Commercially available solutions can be proprietary ("closed"), and usually include professional support, regular updates, and service agreements, but users typically cannot view or alter the source code, and solutions are typically paid.

Commercially available systems can be open source! Many open source projects are commercially available, and many open source licenses explicitly allow for commercial use. They tend to foster community-driven development, which can lead to greater transparency and flexibility and can offer different strategies for support, maintenance, and security, paid or for free.

Generally, open releases are a gradient! We invite you to check out Irene Solaiman’s great work on the topic.

What are the most important questions to answer for ourselves when it comes to considering whether or not to build and publish an open source solution?

Making your solution open source benefits both you and the community: the community gets a new solution for free, and you get more users who can actively contribute, by reporting bugs, suggesting and adding their own features through pull requests, and overall building on it. However, it can also increase the burden of maintenance (as you get more feedback to manage).

Would it be better to open source a more “ready-to-use” interface than raw dumps of the data/code?

This depends entirely on you and what you want to share! Raw models and data dumps allow all users to inspect them and reuse them for their own purposes and projects, while sharing demos (Spaces) allows more beginner users to discover new use cases and to play with your artefacts more easily.

How do we ensure the project remains active and sustainable if (for instance) our organization steps back?

If you decide to step back from an open source project that’s worth maintaining, and it had some traction, you can simply ask the community if someone would be interested in taking the project over, directly on your project page and on social media. Once they are interested, you can either transfer the project to them, or to a shared organisation between you and them.

Security and sustainability

Can we verify the owner of an open source solution?

Open source solutions on Hugging Face are made available via repositories (pages that host Datasets, Models, and Apps/Spaces). Repositories are stored within a user’s account or an organization/team’s account – their landing page is in the url right before a resource, i.e. https://huggingface.co/{organization_name}/{repository_name}. Just remove the {repository_name} from the url, and you will see details on the user or on all members of the organization, on the left-hand side.
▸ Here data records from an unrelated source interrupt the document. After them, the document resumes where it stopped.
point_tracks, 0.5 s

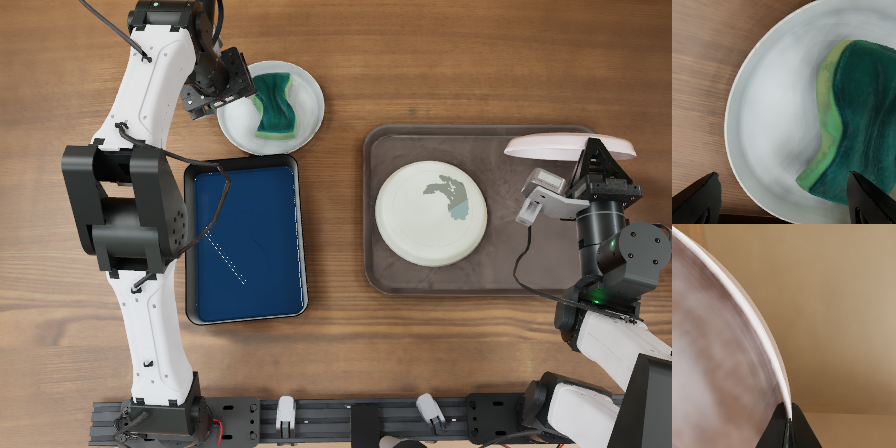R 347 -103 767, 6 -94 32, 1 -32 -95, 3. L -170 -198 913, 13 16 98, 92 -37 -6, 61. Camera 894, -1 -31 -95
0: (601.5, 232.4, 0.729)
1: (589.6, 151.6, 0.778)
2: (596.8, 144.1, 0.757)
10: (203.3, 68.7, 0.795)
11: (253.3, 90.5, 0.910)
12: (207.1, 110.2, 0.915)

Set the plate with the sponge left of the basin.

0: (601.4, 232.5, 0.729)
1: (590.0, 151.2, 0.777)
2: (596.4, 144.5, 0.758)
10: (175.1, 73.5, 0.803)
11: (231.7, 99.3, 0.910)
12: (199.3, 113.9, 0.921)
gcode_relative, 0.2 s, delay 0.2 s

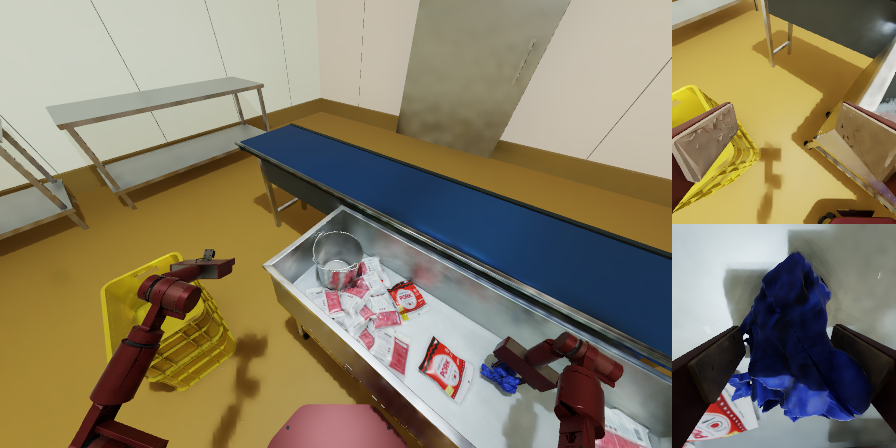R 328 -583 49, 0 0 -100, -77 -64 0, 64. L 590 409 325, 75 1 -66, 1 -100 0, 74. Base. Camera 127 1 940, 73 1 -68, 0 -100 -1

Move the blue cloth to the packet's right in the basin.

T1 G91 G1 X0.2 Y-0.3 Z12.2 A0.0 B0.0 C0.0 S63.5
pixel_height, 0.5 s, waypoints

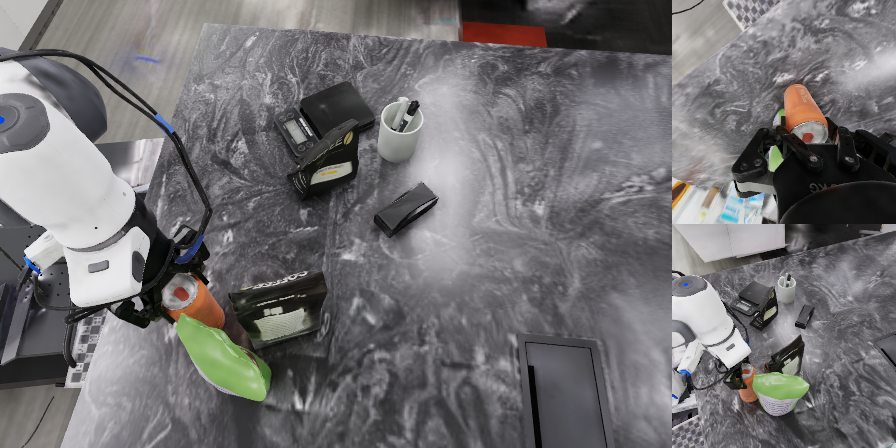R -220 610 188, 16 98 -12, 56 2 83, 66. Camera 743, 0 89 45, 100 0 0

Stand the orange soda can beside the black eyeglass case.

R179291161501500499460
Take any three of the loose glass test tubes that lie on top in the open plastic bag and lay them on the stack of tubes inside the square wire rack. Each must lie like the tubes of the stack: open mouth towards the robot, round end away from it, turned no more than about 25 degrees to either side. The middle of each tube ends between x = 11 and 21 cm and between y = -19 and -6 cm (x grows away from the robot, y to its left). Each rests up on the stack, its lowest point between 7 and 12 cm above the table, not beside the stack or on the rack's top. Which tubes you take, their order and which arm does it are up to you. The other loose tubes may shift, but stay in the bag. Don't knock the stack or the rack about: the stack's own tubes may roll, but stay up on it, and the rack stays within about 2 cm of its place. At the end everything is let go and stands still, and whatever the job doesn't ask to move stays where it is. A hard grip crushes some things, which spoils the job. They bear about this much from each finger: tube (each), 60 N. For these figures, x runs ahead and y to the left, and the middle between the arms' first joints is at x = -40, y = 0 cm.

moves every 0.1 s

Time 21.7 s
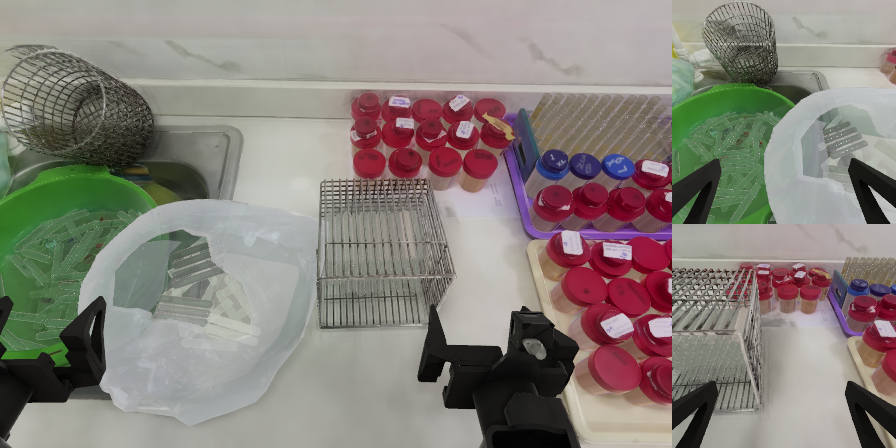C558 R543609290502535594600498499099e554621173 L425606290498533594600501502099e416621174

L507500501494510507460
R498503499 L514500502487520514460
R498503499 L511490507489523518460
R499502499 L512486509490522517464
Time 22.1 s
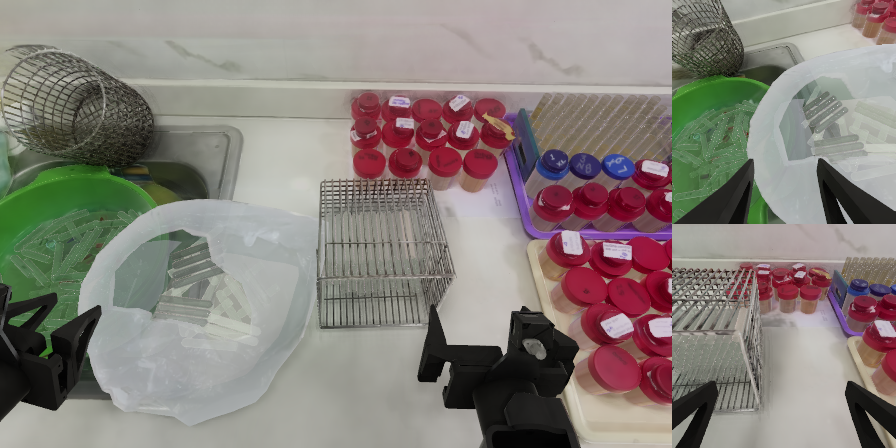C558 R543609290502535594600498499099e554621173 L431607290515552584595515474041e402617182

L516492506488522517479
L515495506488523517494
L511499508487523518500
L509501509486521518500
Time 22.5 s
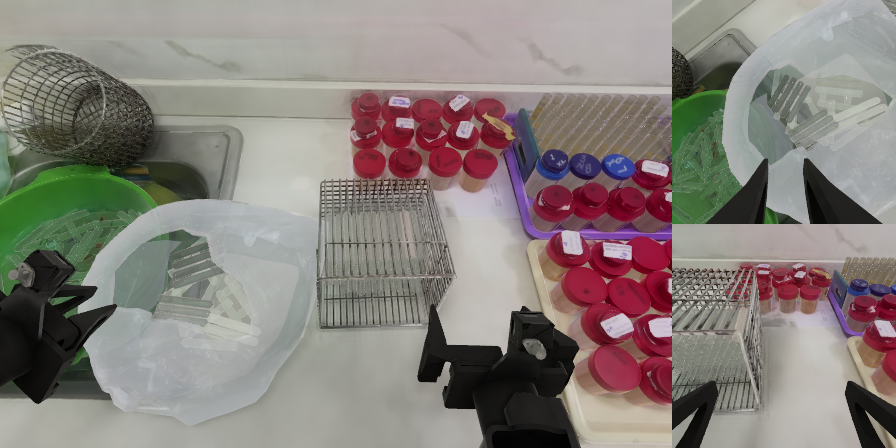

Within a repository, you can see the person who created it and all edits to it using the Files and Versions tab. This links through to https://huggingface.co/datasets/{organization_name}/{repository_name}/commits/main – by default the “main” branch of the project – and you can select other branches of the project that people have worked on to examine as well. (If this “main” and “branch” thing sounds confusing, it is based on the git system which you can learn more about here. By default, when you access content in a repository, you are accessing content from the “main” branch.)

The license used for an open source solution can also show who the owner is.

What processes guard against data-poisoning or malicious edits?

One of the backbones of the Hugging Face Hub is the git protocol, which provides version control: Git allows you to see a detailed list of exactly who made changes to what, and what those changes were. Hugging Face has integrated git (and the related HfAPI protocol) throughout the platform, as a fundamental key for openness, transparency, and accountability.

This protocol helps ensure that malicious actors can not secretly make changes, and that you can check that you trust everyone who has made edits – and that the edits are appropriate: Changes can only be made by Hugging Face users when they submit a suggested change as a “pull request”, and then this request must be approved by a maintainer of the repository.

Further, because Hugging Face datasets are shared and edited using the git protocol, each version of the dataset is stored, and specific revisions of the dataset can be downloaded – this helps ensure that identical datasets are used between different parties.

Another common approach to confirm that a file is identical to an intended file is to verify the checksum (hash signatures of the file).

How to best manage and moderate contributions to an open-source knowledge or code base?

Contributions to an open-source base are made through issues (asking for questions/clarifications) and pull requests (providing new content). Best practices are usually to

  • have contribution guidelines in your readme, to make sure that you get contributions aligned with what you are looking for (for example: we welcome all contributions, or please open an issue first to discuss your idea, or we only currently welcome contributions on issues marked as “open-to-contribution”, etc.
  • have coding standards (enforced through linters automatically)
  • have a maintainer, someone who has the role of a benevolent dictator to make the ultimate decisions as to what should be done on the code base, for the sake of homogeneity and coherence. This person should interact with the community on discussions, check reactions on issues to identify important topics, while steering the boat and keeping the final say.

Are open source tools and projects long term sustainable? Why (not) and what can we do ourselves to prevent issues?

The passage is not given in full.